Beyond The Reference Genome: How pangenomics is changing the game
/Jack Royle
Reference genomes have long been the backbone of genomic research. These 'one-size-fits-all' representations are typically constructed from sequencing projects that use just a single representative. While there is no doubt that they have been invaluable, they fall short in capturing the full genetic diversity within a species - who’s to say that the one individual chosen to be sequenced has the full gamut of every piece of information in their genome?
Thanks to the increased throughput of the new PacBio Revio®, we can now sequence the genomes of multiple individuals of a species at a fraction of what it used to cost previously, in quite a short amount of time. Unlike short-read sequencing, the HiFi reads of the Revio provide significantly longer stretches of DNA sequence at Q30+ quality, making it easier to resolve complex genomic regions, including repetitive elements and large structural variations. These advancements mean we can move beyond the era of a single reference genome, and into the ‘pangenomic era’.
The beginnings of building a reference pangenome is quite simple – by sequencing multiple individuals of a species, we can assemble both the ‘core’ genome (shared by all individuals) as well as the accessory, or satellite genome, that accounts for the unique variations found in individuals. With HiFi reads, we can also include epigenetic information, as DNA methylation is natively read during the sequencing run. With enough coverage, it is even possible to generate haplotype-phased pangenomes! These genomes are then mapped into a ‘Pangenome graph’, providing co-ordinates for each variation. This approach is also iterative, allowing information to be added in the future, whether that be full-length Isoforms for gene information, or even more genomes as new variants of a species are discovered.

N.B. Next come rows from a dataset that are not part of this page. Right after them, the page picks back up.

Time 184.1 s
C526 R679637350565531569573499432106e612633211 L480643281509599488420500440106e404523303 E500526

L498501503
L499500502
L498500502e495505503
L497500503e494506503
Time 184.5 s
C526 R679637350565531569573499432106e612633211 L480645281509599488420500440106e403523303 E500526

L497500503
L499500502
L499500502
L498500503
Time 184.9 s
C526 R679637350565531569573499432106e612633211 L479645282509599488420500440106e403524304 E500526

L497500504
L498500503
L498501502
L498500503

Utilising a pangenome as a reference is already having notable effects in communities, with the Chinese Pangenome Consortium already identifying variations showing considerable differentiation among different ethnic groups, including novel deletions that cause anemia in Southern Chinese and Southeast Asian Populations - missed previously due to a lack of diverse genomic information in previous reference datasets.1 The impact is also seen in agriculture, where previously missed structural variants are now being identified as disease resistance markers and are linked to phenotypic outcomes.2
The Pangenome approach ultimately provides a more comprehensive view of the genetic landscape, enabling us to uncover hidden secrets in the genomes of organisms, provide more personalised medical treatments, and better understand the complex relationships between genetics and traits. The game is changing, and the possibilities are endless as we journey into the era of pangenomics.